Evaluating the free market by comparing it to the alternatives (We don't need more regulations, We don't need more price controls, No Socialism in the courtroom, Hey, White House, leave us all alone)
Saturday, August 1, 2020
Longer Lockdowns Associated with Much Worse Economic Outcomes
By Abigail Devereaux. She is a professor of economics at Wichita State University.
"This week’s second-quarter advance estimate
of GDP showing the most severe projected contraction on record has led
to speculation as to what exactly made the United States economy
contract so much, and if this contraction was avoidable. The two obvious
effects analysts would like to tease out are the relative impacts of
voluntary and involuntary reductions in consumption and production,
particularly in the service industry.
A significant voluntary reduction in consumption–people staying
home, shifting to remote work, and taking their kids out of
school—occurred before the cascade of shelter-in-place orders and
restrictions on assembly and certain businesses. Will Luther
has written on the voluntary reduction in consumption and production
prior to the institution of lockdowns, and in states where there were no
lockdowns. Additionally, many businesses and particularly services
temporarily closed shop—ceased production—before the lockdown orders.

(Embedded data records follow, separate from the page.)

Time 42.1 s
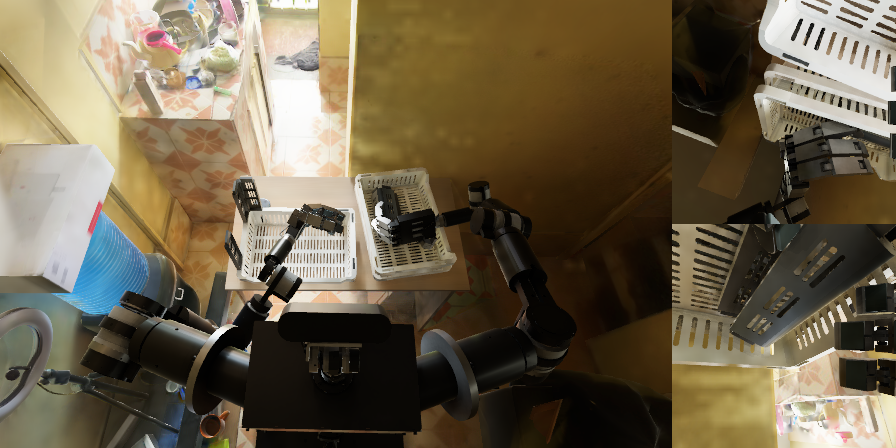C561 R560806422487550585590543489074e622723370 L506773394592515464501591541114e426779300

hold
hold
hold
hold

But it’s obvious that if you restrict and ban certain businesses,
they will suffer for it. Some business owners who made it through the first wave of lockdowns
are saying their businesses won’t be able to survive another. This
isn’t rocket science. Perhaps businesses do need to adapt to better
serve their customers during this time, but they cannot do so if they
are restricted or banned from operation completely and indefinitely.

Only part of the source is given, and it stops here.